Le cuesta –aparentemente– mucho trabajo acercarse a pedir apoyo, siempre anticipa lo apenado que está “por tener que molestar, pero no lo haría si no tuviera una necesidad real”. Incluso finje que es un hombre de grandes principios, pues se ofende terriblemente cuando uno duda de sus intenciones.
La actuación con la que convence a sus víctimas debe ser tan buena que lo tiene deprimido, a juzgar por las noches enteras que pasa en el bar “Picolos”, ubicado en la calle Florencio Antillón, frente a los condominios Constitución, donde los pesos recolectados se convierten por arte mágica en refrescantes cervezas.

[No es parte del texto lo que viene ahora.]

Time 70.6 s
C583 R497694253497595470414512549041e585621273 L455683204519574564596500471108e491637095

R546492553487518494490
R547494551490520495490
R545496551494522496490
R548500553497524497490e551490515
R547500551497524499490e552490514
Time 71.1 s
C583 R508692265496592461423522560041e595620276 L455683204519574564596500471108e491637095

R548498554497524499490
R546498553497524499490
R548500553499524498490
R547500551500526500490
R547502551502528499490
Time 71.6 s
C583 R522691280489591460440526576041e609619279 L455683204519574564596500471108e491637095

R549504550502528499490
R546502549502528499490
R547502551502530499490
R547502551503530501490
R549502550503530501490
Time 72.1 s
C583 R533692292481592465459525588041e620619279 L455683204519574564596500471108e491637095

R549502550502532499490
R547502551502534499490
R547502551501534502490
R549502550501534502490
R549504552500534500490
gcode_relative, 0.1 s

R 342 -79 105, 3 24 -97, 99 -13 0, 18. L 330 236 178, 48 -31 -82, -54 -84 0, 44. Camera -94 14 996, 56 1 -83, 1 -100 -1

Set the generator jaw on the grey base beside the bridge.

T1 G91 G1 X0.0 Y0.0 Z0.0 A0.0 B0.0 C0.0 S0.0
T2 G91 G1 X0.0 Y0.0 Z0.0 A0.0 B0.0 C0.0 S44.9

Como Adrián, Zulema y el “Chacho” hay miles de vivales en la ciudad, posiblemente mejor alimentados y vestidos que muchos que cumplen una jornada laboral completa trabajando duro por un salario.
Cuando el negocio de “pedir” deja de ser una travesura de adolescentes que buscan reunir dinero para los juegos de video o el cine y se convierte en un modo de vida, siempre habrá quienes digan “esta boca es mía” y emprendan la ardua labor de estirar la mano y bajar la mirada.